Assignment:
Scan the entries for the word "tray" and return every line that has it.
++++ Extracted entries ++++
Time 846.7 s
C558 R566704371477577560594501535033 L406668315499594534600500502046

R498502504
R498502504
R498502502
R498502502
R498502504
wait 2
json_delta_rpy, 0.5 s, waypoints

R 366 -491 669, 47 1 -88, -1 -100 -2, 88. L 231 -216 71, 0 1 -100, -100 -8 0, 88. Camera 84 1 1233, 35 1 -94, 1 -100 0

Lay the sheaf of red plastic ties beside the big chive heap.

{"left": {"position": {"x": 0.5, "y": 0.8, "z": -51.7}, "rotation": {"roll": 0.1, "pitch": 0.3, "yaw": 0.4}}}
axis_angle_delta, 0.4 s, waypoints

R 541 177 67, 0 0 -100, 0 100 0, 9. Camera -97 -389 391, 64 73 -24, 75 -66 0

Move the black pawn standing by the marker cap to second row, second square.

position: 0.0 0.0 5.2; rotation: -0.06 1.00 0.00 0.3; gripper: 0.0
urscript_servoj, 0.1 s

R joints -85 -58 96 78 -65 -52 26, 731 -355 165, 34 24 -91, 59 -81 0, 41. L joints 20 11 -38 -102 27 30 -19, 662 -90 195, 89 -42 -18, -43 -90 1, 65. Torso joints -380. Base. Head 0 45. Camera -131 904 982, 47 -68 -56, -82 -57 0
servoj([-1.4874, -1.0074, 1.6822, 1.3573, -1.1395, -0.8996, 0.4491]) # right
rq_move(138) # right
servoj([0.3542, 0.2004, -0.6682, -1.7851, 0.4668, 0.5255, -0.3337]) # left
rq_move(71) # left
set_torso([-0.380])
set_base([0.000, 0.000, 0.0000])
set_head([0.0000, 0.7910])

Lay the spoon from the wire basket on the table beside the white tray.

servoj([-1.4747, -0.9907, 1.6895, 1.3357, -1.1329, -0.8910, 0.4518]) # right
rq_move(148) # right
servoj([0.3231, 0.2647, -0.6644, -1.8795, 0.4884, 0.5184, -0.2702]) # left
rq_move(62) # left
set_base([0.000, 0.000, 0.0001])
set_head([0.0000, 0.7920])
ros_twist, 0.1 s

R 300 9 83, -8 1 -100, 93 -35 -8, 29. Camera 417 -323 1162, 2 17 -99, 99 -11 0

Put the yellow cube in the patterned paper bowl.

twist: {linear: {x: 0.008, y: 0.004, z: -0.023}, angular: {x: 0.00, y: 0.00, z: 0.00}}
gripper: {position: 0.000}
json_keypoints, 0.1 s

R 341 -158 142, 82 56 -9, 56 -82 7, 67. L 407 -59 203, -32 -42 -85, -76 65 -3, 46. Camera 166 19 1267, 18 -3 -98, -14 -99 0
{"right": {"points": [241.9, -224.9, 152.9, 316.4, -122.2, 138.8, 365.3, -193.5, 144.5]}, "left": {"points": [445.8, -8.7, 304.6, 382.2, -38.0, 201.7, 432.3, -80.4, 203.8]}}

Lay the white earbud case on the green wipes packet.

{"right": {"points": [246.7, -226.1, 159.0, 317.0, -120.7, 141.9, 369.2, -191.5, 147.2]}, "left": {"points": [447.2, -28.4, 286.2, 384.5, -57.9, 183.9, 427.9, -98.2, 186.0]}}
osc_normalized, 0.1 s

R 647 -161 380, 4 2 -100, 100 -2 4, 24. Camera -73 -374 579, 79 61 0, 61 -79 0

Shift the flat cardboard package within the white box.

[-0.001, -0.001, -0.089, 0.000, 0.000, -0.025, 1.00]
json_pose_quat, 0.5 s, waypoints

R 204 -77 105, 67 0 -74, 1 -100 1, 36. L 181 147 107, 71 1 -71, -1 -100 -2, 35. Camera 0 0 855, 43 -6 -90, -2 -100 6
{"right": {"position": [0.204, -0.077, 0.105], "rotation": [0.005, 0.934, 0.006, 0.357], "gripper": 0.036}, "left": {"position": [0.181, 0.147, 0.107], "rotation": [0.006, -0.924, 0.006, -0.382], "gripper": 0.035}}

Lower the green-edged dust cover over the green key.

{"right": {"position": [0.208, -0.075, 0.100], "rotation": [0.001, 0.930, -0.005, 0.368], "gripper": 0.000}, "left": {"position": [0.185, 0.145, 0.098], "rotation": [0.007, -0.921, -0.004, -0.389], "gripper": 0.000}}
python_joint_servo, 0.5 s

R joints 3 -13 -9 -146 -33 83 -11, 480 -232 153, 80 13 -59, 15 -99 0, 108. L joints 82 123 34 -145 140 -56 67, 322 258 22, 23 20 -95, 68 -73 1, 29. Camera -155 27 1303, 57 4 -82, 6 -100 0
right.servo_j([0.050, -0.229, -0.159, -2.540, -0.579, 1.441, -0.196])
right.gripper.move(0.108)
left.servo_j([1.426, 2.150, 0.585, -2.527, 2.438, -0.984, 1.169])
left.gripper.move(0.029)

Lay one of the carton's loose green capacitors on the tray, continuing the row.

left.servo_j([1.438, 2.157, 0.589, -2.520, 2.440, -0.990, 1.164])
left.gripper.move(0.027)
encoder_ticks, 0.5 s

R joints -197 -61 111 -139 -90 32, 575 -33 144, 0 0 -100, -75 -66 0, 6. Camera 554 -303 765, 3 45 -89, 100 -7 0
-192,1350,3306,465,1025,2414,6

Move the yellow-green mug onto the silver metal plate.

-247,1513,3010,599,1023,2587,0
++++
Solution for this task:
Lay the spoon from the wire basket on the table beside the white tray.
Lay one of the carton's loose green capacitors on the tray, continuing the row.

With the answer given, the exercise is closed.